We have reached the conclusion that ORS 19.010(2) (c) is applicable. The order of May 4,1979, was final in disposing of the motion for an order of forfeiture. It affected a substantial right and was made in a proceeding after the judgment of conviction. Having reached that conclusion, we need not, and do not, express any opinion as to whether ORS 19.010(4) also may authorize this appeal, but we do note that it is arguably applicable.

Forfeiture Procedure

Defendant has argued that the absence of any procedure for effectuating forfeiture in the Code of Criminal Procedure makes the proceedings actually used a nullity. The premise for that position is that forfeiture is a criminal proceeding.

Historically, the concept of a forfeiture is founded on the idea that a chattel attains some guilt in the commission of a criminal act. The concept dates back to biblical times, was part of the Roman system, and was carried over into the English common law. Under early English common law, property which caused death, i.e., a deodand, was forfeited to the Crown to be put to use to provide relief to the dependents of the deceased. This forfeiture action was abolished in England in the mid-nineteenth century and was not carried over into the law of the United States.

Traditionally, the purpose of forfeiture legislation is not merely to punish criminal activity but to make it unprofitable. Forfeiture of Property Used in Connection with Criminal Acts, 25 Wayne L R 83, 84 (1978); see also, Forfeiture of Derivative Contraband Under the Contraband Seizure Act and the Comprehensive Drug Abuse and Control Act of 1970, 40 Ohio St L J 1007, 1009 (1979). Other justifications for forfeiture include removing equipment necessary to the carrying on of the illegal activity and recouping some of the costs of law enforcement. See, Forfeiture of Derivative Contraband, supra.

In forfeiture proceedings a distinction is traditionally made between contraband per se and derivative contraband. Derivative contraband is property which, when used in the normal course of affairs, is legal to possess. Derivative contraband is afforded greater legal protection than is contraband. See, e.g., State v. 1920 Studebaker Touring Car, et al, 120 Or 254, 267, 271, 251 P 701, 50 ALR 81 (1927); accord, United States v. U. S. Coin and Currency, 401 US 715, 91 S Ct 1041, 28 L Ed 2d 434 (1971). This court, in Studebaker, established that a motor vehicle is derivative contraband subject to greater protection than is property inherently injurious to the public welfare. 120 Or at 271.

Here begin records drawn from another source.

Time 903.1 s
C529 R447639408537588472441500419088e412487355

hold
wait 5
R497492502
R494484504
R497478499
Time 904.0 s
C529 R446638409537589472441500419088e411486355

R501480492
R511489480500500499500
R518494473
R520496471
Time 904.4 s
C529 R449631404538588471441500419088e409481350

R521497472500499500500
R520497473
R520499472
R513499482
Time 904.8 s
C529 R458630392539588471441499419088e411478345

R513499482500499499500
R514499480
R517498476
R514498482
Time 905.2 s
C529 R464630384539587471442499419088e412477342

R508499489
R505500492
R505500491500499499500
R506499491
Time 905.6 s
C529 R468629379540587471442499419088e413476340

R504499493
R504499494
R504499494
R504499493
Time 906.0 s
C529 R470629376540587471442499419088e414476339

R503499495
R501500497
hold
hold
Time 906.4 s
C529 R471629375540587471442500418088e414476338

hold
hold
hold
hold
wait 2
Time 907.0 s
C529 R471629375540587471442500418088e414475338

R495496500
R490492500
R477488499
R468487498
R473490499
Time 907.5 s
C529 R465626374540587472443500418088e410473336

Defendant has argued that despite their designation as civil actions, forfeiture proceedings should be subject to the Code of Criminal Procedure because a forfeiture is not truly civil but is like a fine and is an additional penalty for the charge. In support of this proposition he cites United States v. U.S. Coin and Currency, supra. The precise language from U.S. Coin reads:

“But as Boyd v. United States, 116 U.S. 616, 634 (1886), makes clear, ‘proceedings instituted for the purpose of declaring the forfeiture of a man’s property by reason of offenses committed by him, though they may be civil in form, are in their nature criminal.’ ” (Emphasis ours.)

401 US at 718. What U.S. Coin makes clear is that while the effect of a forfeiture may be criminal in nature, the form of the forfeiture proceeding is essentially civil. This is consistent with the United States Supreme Court’s continued disinclination to apply the full panoply of criminal procedural safeguards to forfeiture proceedings. One Lot Emerald Cut Stones v. United States, 409 US 232, 93 S Ct 489, 34 L Ed 2d 438 (1972) (double jeopardy does not preclude subsequent forfeiture proceedings); Calero-Toledo v. Pearson Yacht Leasing Co., 416 US 663, 94 S Ct 2080, 40 L Ed 2d 452 (1974) (refusing to extend full due process rights to forfeiture proceedings).

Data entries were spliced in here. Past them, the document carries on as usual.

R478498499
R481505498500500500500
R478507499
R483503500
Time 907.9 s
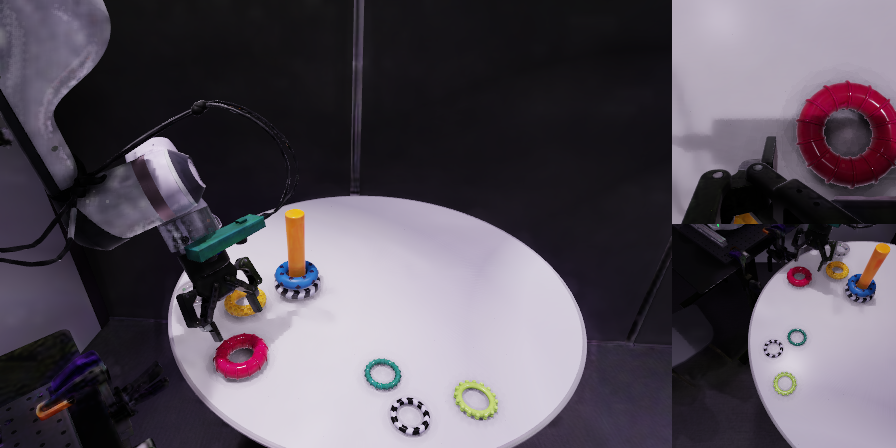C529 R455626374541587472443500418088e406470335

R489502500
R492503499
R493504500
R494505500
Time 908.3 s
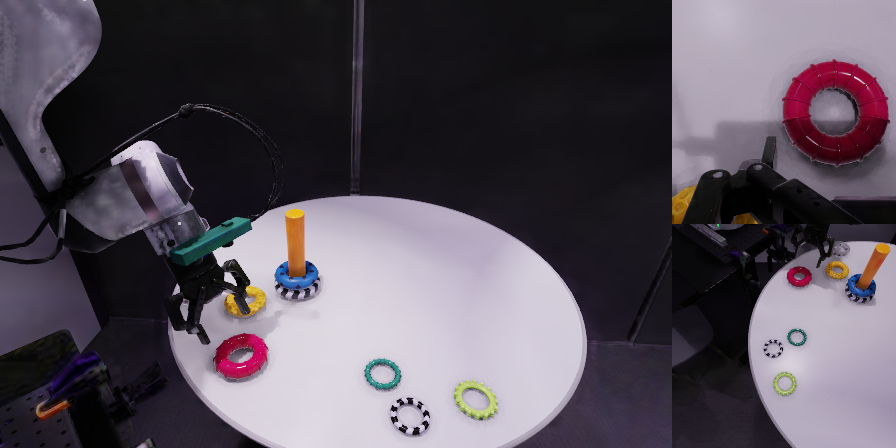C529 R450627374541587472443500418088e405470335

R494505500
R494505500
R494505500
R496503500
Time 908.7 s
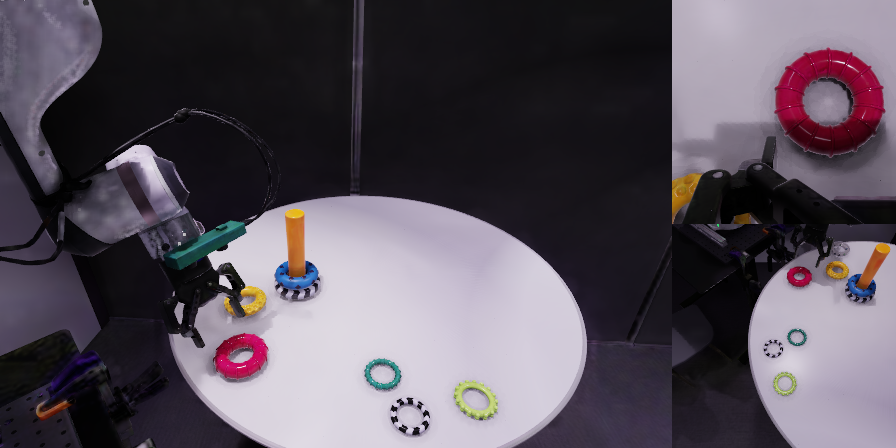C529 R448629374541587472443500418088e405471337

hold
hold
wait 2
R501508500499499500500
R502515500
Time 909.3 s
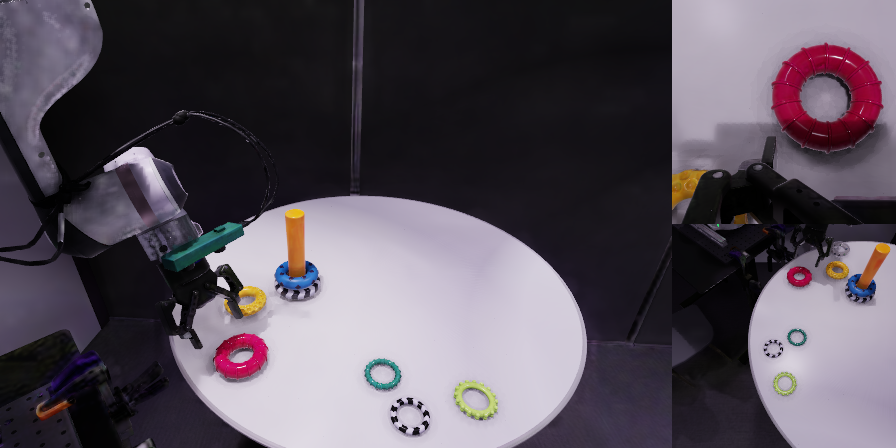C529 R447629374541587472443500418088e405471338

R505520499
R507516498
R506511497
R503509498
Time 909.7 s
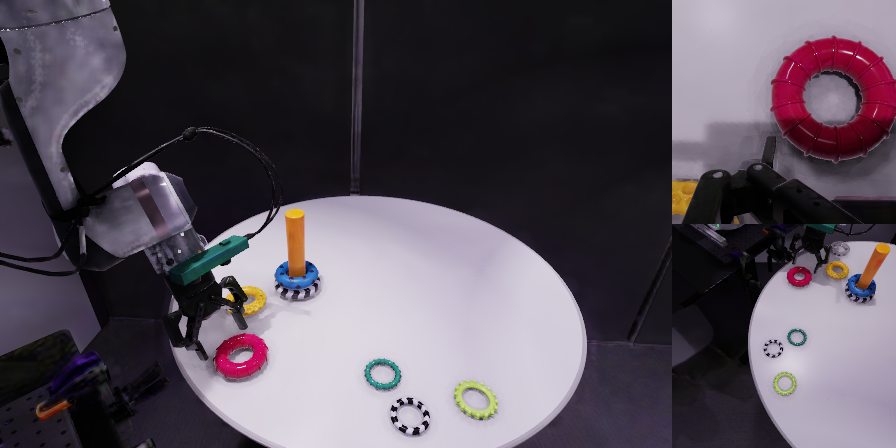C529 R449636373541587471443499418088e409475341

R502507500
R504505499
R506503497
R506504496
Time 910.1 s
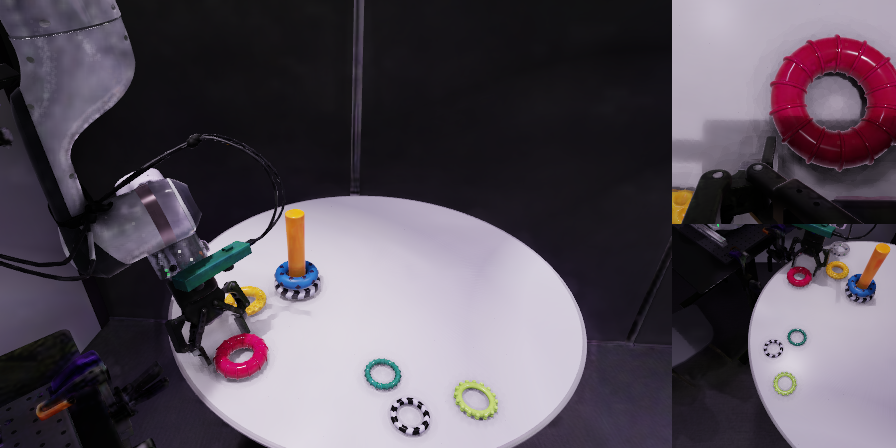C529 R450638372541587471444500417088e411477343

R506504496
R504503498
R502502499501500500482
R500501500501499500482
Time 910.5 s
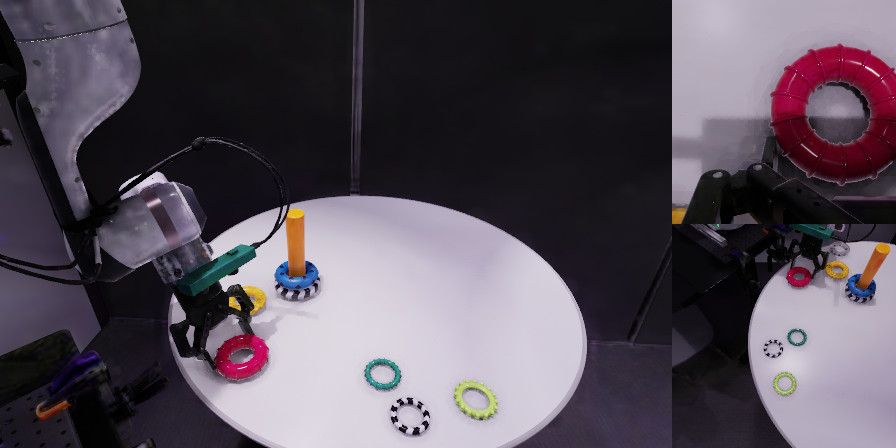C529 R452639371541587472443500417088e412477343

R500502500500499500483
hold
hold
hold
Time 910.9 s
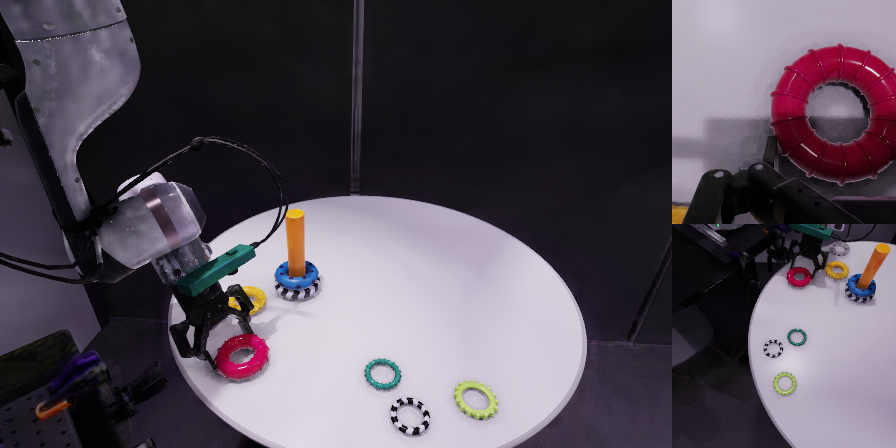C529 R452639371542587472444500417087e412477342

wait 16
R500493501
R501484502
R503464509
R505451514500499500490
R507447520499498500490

In Oregon, the remedy of forfeiture of a vehicle used in the transportation or concealment of controlled substances is set forth in ORS 167.247(2). See text in note 2, supra. ORS 471.665, to which ORS 167.247 refers, provides that, upon conviction of the person arrested and subject to the ownership rights of innocent third parties, the court shall order either a sale at public auction of the seized property or transfer of title to the seizing agency for official law enforcement use. For text, see note 4, supra.

It is defendant’s claim that application of the forfeiture statutes is limited to those situations in which the person arrested is convicted of transporting controlled substances. It is true that ORS 471.660 to 471.665 allow for forfeiture of a vehicle only upon conviction of a person arrested under ORS 471.660, i.e., discovered in the act of transporting alcoholic liquors in violation of law. Sections 471.660 to 471.665 apply to forfeiture of vehicles involved in the illegal transportation of alcoholic liquors. The procedure for vehicle forfeiture contained in those statutes is incorporated into ORS 167.247 regarding forfeiture of vehicles used in crimes involving controlled substances. By incorporating ORS 471.660 to 471.665, ORS 167.247 provides a procedural framework on which to proceed in forfeiture cases involving controlled substances. However, the underlying crimes which permit vehicle forfeiture in a controlled substance case are broader than the single violation of illegal transportation which determines forfeiture in liquor cases. ORS 167.247(2) refers to forfeiture for unlawful transportation or concealment of controlled substances involving a vehicle used by or with the knowledge of the owner. ORS 167.247(2) permits forfeiture for transportation or concealment, a broader range of underlying offenses than the liquor statutes to which ORS 167.247(2) refers for procedure.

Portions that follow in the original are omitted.